Многое в истории русского XX века происходило и произошло по знаменитой формуле «Хотели как лучше, а получилось как всегда», получилось вселенское зло. Русский максимализм, желание одним махом, сразу решить все проблемы, вера в абсолют, в возможность создания совершенного общества, рая на земле, не знающего никаких противоречий, помноженное на славянское прекраснодушие, легковерие и неумение ценить ни свою, ни человеческую жизнь, как раз и дали в итоге нам ужасы и преступления ленинско-сталинской системы. На руку большевикам была и способность русского народа к переворачиванию своей души наизнанку, когда кротость и смирение легко переходит в свирепость и разъяренность, в ничем не ограниченную жестокость. Русское идеологизированное, нерасчлененное, левое, линейное интеллигентское сознание, не привыкшее к самостоятельной работе, к самостоятельному поиску истины, питающее отвращение к капитализму и к буржуазии, испытывающее подозрительное отношение к культуре и культурной элите, его исключительная «потусторонность», оторванность от технологии создания предпосылок жизни были благодатной почвой для усвоения столь же линейного и столь же упрощенного учения Карла Маркса о революционной диктатуре пролетариата. Марксистский, гегелевский фатализм лег на российский фатализм, все «действительное разумно» соединилось с русским «все от бога», древнеиудейский мессианизм и эсхатологические настроения Маркса соединились с мессианизмом российской интеллигенции и ее ожиданием крушения власти самодержавия. Марксистское обожествление пролетариата легло на русское интеллигентское поклонение трудящимся классам как носителям добродетели и морального совершенства.

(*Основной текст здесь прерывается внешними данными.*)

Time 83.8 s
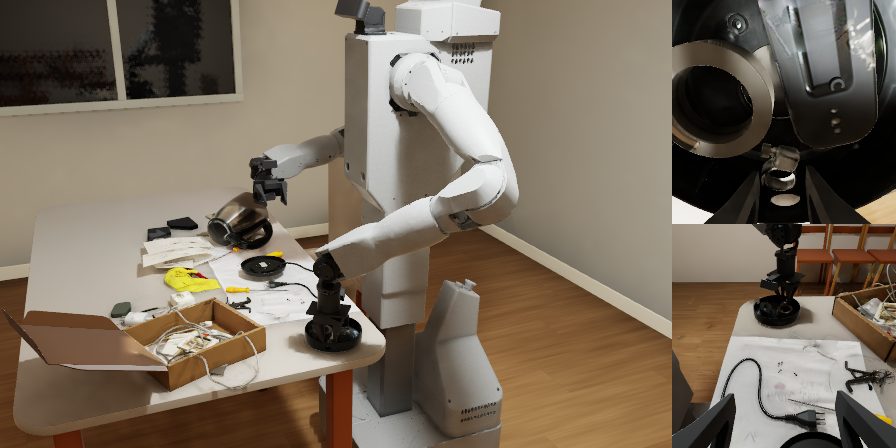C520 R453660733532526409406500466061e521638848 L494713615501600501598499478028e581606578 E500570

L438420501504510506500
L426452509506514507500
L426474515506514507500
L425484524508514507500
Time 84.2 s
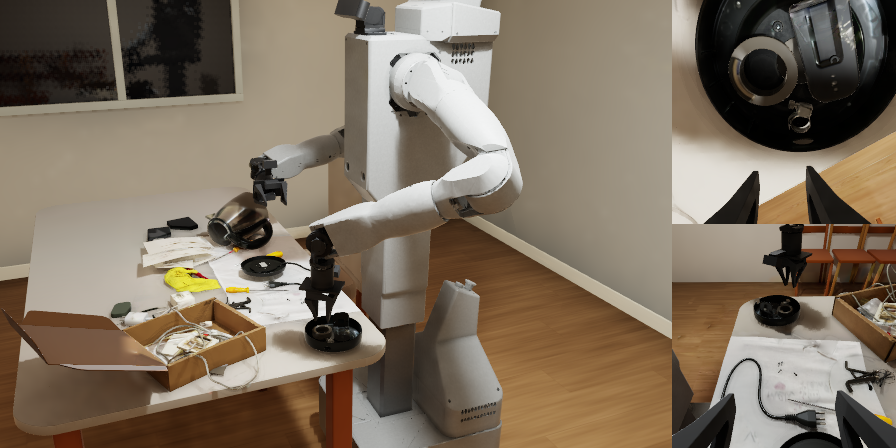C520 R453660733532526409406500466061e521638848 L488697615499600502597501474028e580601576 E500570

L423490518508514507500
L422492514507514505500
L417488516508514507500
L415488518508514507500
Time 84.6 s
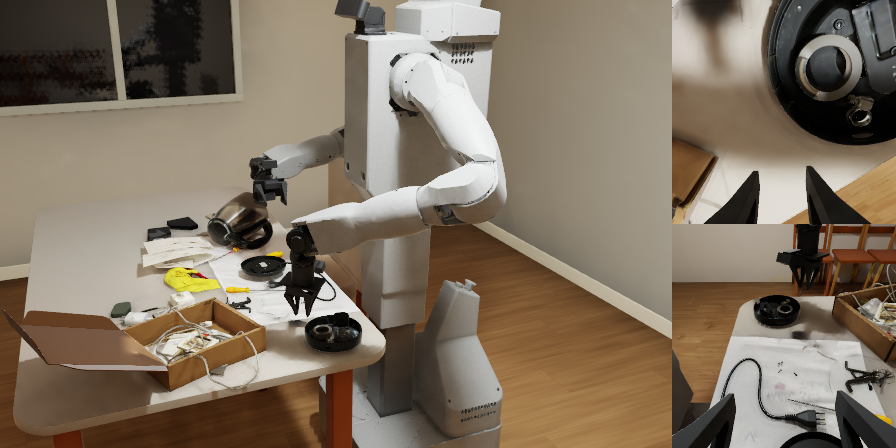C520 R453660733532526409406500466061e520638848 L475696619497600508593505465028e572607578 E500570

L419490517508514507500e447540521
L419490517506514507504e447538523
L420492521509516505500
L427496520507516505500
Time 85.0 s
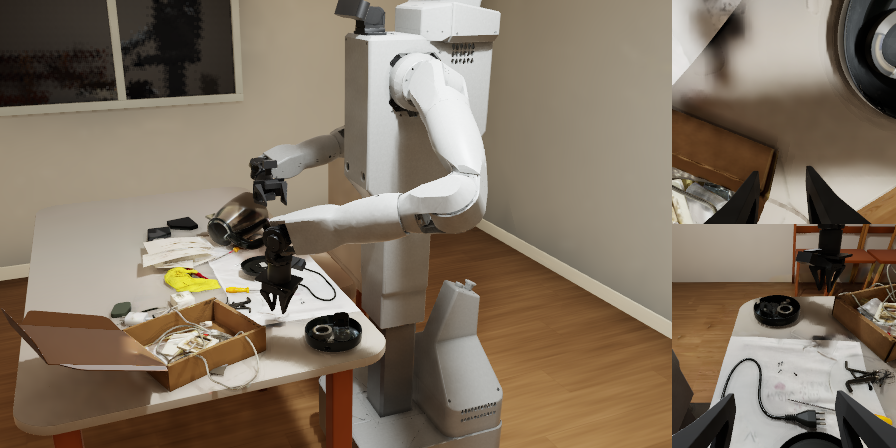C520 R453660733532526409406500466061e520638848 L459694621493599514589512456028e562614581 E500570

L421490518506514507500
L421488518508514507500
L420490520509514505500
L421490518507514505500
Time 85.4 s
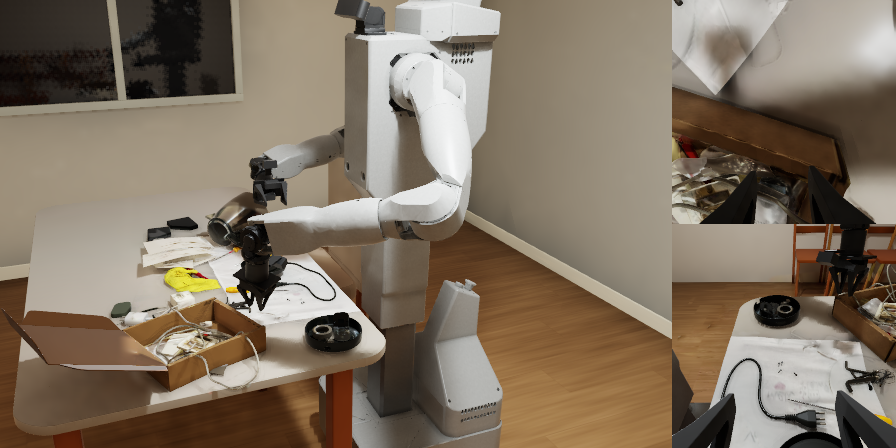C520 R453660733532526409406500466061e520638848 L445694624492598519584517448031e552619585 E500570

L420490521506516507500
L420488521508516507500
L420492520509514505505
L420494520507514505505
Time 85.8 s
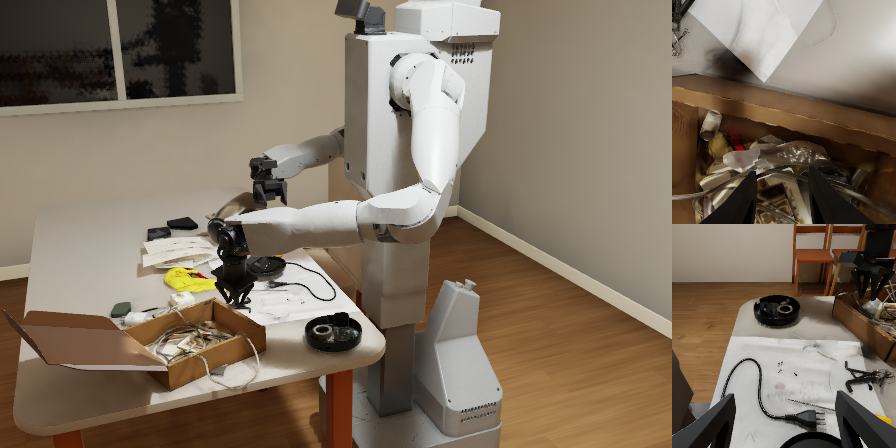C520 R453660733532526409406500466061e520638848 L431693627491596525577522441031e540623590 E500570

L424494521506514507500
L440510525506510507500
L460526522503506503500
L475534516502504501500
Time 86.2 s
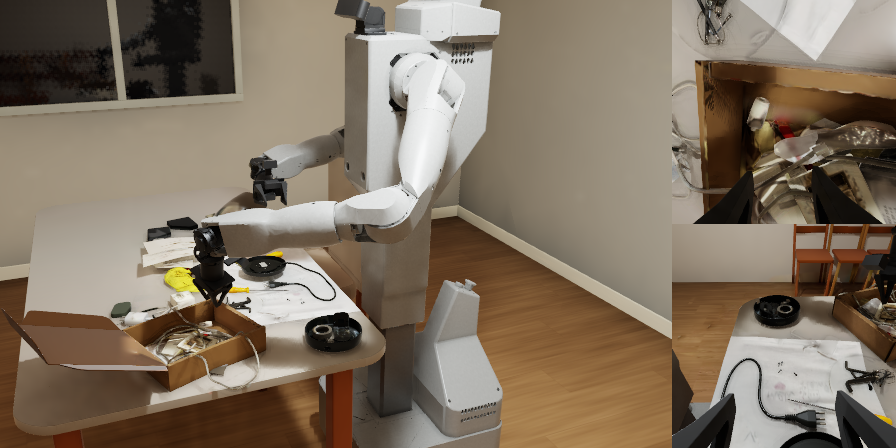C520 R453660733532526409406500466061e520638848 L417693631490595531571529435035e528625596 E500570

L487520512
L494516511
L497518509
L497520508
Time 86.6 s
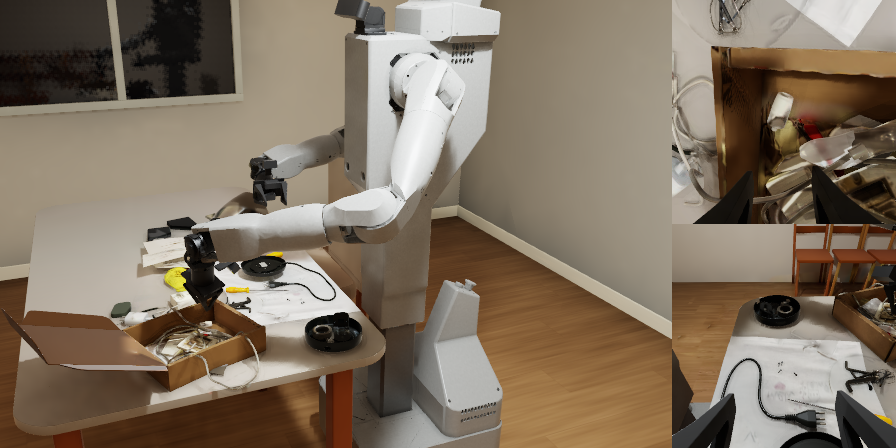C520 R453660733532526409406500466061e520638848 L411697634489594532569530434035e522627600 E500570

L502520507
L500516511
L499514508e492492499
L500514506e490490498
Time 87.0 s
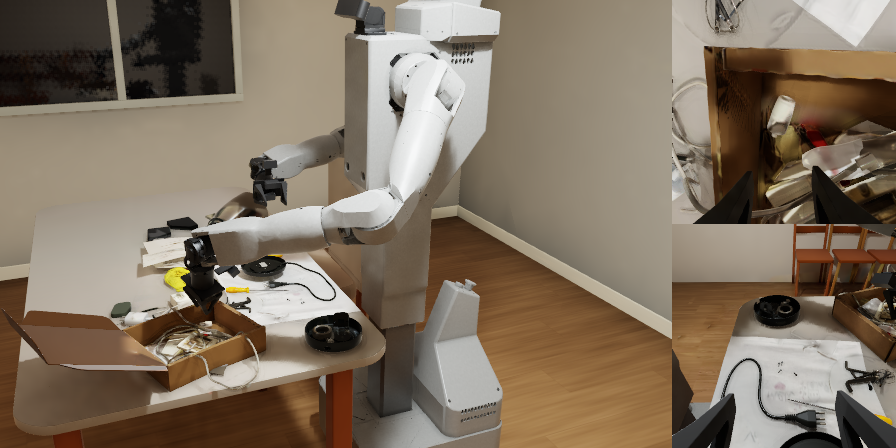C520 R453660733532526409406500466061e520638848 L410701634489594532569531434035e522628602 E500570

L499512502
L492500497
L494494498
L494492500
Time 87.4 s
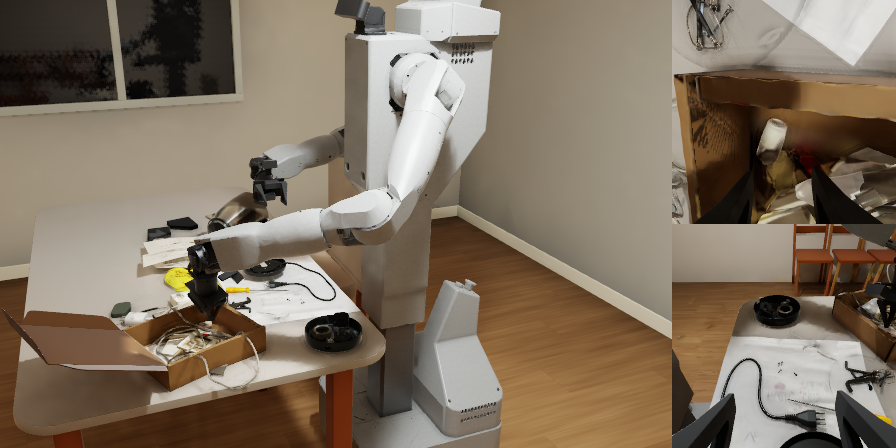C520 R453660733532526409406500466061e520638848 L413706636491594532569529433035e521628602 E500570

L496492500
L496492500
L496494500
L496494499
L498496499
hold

§ 7. Сталиномания и традиционное российское жестокосердие
Работая над книгой, перечитывая различного рода размышления о русской революции, о причинах победы большевиков, я все время натыкался на упоминание о нашей якобы традиционной русской жестокости. Честно говоря, когда я многие годы изучал тексты Маркса, Ленина, Плеханова (в студенческие годы я любил читать послереволюционные издания книг Карла Каутского), когда вроде погружался, по крайней мере, умом в логику революционного марксизма, сама проблема жестокости для меня не стояла. Казалось бы, революция как насилие не может не сопровождаться жестокостью. Казалось бы, что во имя справедливости можно решиться на жестокость. Почему-то при чтении классических марксистских текстов очевидная моральная проблема, связанная с насилием пролетариев над непролетариями, не возникает. Но в антимарксистских текстах, напротив, все человеческое, что связано с революцией, а именно жестокость, ненависть, агрессия, выходит на первый план, является предметом осуждения. И, несомненно, Игорь Шафаревич в своем исследовании природы коммунизма был прав, когда утверждал, что движущей силой социализма является страсть к самоуничтожению, пафос гибели и «безудержного разрушения… И как один умрем в борьбе за это».